Ohio Employers Liability When a Supervisor Creates a Hostile Work Environment

In our view, the trial court has misconstrued when the affirmative defense applies. In Faragher v. City of Boca Raton (1998), 524 U.S. 775, 807, 118 S. Ct. 2275, 141 L. Ed. 2d 662, and Burlington Indus., Inc. v. Ellerth (1998), 524 U.S. 742, 762-63, 118 S. Ct. 2257, 141 L. Ed. 2d 633, the United States Supreme Court focused on whether an employer may be held vicariously liable when a supervisor creates a hostile work environment. In both cases, the Court supported holding an employer vicariously liable for a supervisor's harassing conduct by reference to the "aided by agency relation" principle, as set forth in Section 219(2)(d) of the Restatement of Agency.

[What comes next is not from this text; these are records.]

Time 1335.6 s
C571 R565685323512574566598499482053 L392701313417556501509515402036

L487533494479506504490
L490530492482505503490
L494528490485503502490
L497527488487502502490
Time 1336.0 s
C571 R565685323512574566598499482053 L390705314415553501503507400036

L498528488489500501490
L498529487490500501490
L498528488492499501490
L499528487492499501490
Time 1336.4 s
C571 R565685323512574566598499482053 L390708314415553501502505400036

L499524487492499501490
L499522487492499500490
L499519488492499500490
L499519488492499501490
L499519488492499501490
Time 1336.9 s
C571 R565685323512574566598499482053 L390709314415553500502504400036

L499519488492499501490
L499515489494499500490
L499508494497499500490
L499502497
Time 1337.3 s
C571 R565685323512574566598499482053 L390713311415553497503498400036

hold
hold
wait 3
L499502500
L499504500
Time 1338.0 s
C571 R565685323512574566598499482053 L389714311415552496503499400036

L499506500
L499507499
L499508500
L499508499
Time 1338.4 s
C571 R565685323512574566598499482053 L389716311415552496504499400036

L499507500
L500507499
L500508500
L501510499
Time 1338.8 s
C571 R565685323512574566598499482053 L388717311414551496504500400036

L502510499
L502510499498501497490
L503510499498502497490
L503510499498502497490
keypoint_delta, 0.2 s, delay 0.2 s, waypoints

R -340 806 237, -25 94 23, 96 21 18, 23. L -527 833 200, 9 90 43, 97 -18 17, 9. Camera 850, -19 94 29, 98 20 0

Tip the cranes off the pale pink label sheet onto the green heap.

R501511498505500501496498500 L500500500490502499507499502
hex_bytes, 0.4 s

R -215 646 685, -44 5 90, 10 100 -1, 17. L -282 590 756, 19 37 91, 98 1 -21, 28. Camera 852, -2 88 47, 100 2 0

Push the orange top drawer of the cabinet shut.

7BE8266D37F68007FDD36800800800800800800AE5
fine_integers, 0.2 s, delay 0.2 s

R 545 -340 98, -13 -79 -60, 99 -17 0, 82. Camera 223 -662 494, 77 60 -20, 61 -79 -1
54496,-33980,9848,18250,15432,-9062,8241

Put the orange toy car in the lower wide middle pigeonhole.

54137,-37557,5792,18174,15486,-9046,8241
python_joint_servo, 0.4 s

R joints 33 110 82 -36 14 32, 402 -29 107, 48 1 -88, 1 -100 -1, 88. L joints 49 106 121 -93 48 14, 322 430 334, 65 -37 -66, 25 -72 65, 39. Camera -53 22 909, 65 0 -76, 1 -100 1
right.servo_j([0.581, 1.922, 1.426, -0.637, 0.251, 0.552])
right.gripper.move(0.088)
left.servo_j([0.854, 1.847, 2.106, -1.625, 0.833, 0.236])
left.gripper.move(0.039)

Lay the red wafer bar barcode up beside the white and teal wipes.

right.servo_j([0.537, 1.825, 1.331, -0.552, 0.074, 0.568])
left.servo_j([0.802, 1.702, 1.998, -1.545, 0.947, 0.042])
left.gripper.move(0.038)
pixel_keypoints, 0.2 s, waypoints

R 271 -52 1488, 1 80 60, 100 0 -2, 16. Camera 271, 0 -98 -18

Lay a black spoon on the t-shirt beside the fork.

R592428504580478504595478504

Faragher, 524 U.S. at 802; Ellerth, 524 U.S. at 760-63. The Court had no difficulty holding an employer liable for the acts of a harassing supervisor when a tangible employment action had been taken by the supervisor. See Ellerth, 524 U.S. at 761-763. "Tangible employment actions fall within the special province of the supervisor. The supervisor has been empowered by the company as a distinct class of agent to make economic decisions affecting other employees under his or her conduct." Id. at 762. As stated by Justice Thomas in his Ellerth dissent, if a supervisor takes an adverse employment action, causing a tangible job detriment, the employer is responsible for the resulting damages "because such actions are company acts that can be performed only by the exercise of specific authority granted by the employer, and thus the supervisor acts as the employer." Id. at 768. Under Faragher and Ellerth, an employer is strictly liable for sexual harassment by the supervisor -- and the affirmative defense is unavailable -- when that supervisor has taken a tangible employment action against the aggrieved employee. A classic example is where a supervisor demotes an employee who rebuffs the supervisor's sexual advances. It is not sufficient that a tangible employment action ultimately occurs; the tangible employment action must be directly linked to the harassment.